The Correct Option is C

Solution and Explanation

Step 1: Understanding the Concept:
Electric flux through a closed surface is a measure of the total number of electric field lines passing through that surface.
Gauss's Law provides a powerful way to calculate this flux without performing complex surface integrals.
It states that the net flux (\(\Phi\)) through any closed Gaussian surface is equal to the net charge enclosed by the surface (\(q_{enclosed}\)) divided by the permittivity of free space (\(\epsilon_0\)).
Crucially, charges located outside the surface contribute zero to the net flux, as any field lines entering the volume from an external charge must also leave it.
The shape or size of the surface does not matter, as long as it is closed; only the magnitude and sign of the internal charges determine the flux.
Key Formula or Approach:
1. Gauss's Law: \[ \Phi = \frac{q_{enclosed}}{\epsilon_0} \]
2. Identification of enclosed charges based on radius \(r\).
Step 2: Detailed Explanation:
We have two point charges: \(Q_1 = +8\,\mu\)C at \(x = 2\text{ cm}\) and \(Q_2 = -2\,\mu\)C at \(x = 4\text{ cm}\).
The spheres are centered at the origin \((0,0)\).
Case 1: Sphere of radius \(R_1 = 3\text{ cm}\)
The charge at \(x = 2\text{ cm}\) is within the radius (\(2<3\)), so it is enclosed.
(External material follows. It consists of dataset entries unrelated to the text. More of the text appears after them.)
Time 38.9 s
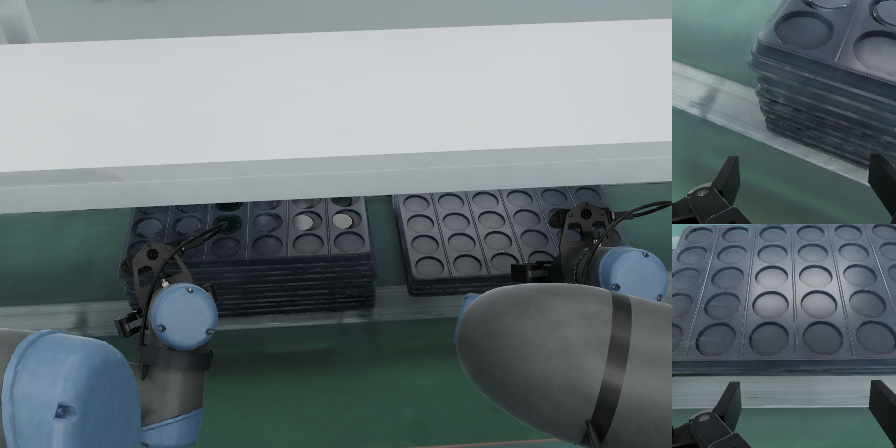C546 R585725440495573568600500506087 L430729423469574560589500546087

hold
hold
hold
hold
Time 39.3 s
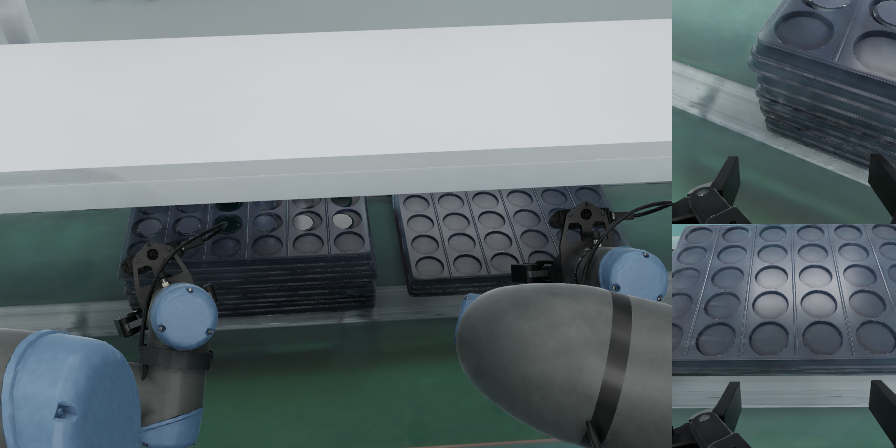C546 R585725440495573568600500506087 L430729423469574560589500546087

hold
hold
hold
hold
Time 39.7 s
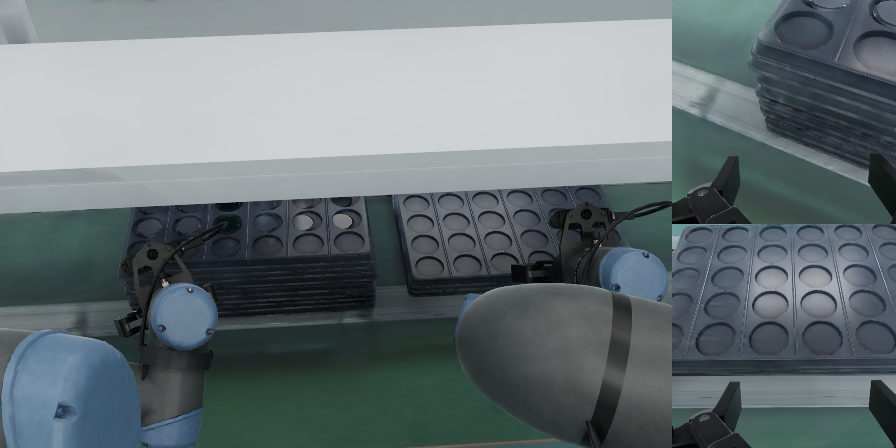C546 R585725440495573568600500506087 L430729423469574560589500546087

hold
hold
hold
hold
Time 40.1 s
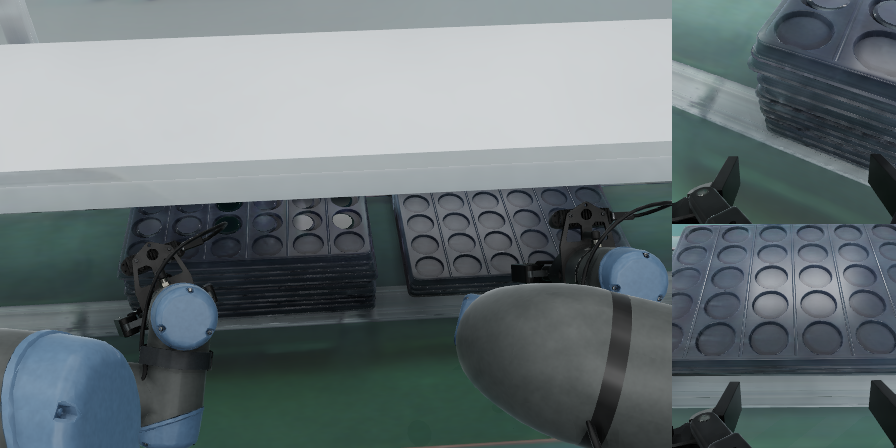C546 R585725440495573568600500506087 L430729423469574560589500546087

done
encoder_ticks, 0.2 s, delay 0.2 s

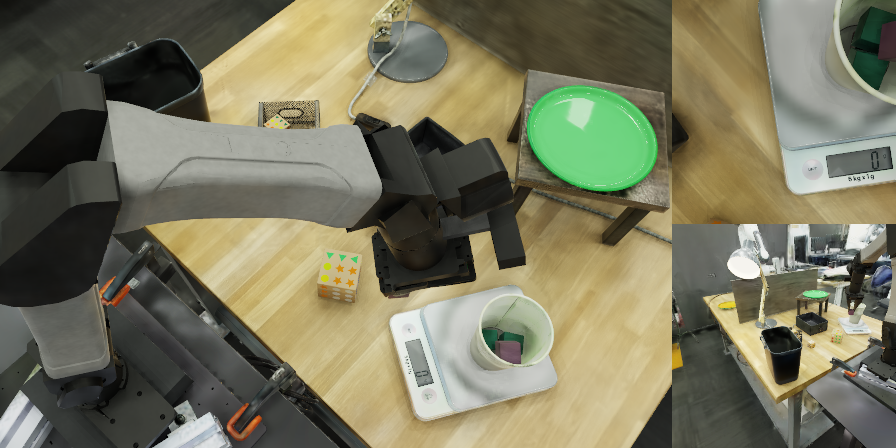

The charge at \(x = 4\text{ cm}\) is outside the radius (\(4>3\)), so it is not enclosed.
Net enclosed charge \(q_1 = +8\,\mu\)C.
Flux \(\Phi_1 = \frac{8\,\mu\text{C}}{\epsilon_0}\).
Case 2: Sphere of radius \(R_2 = 5\text{ cm}\)
The charge at \(x = 2\text{ cm}\) is within the radius (\(2<5\)), so it is enclosed.
The charge at \(x = 4\text{ cm}\) is also within the radius (\(4<5\)), so it is enclosed.
Net enclosed charge \(q_2 = +8\,\mu\text{C} + (-2\,\mu\text{C}) = +6\,\mu\)C.
Flux \(\Phi_2 = \frac{6\,\mu\text{C}}{\epsilon_0}\).
Ratio Calculation:
The ratio of fluxes is the ratio of the enclosed charges:
\[ \text{Ratio} = \frac{\Phi_1}{\Phi_2} = \frac{8}{6} \]
Simplifying the fraction by dividing both the numerator and denominator by \(2\):
\[ \text{Ratio} = \frac{4}{3} \]
Step 3: Final Answer:
The ratio of the electric fluxes is \(4 : 3\).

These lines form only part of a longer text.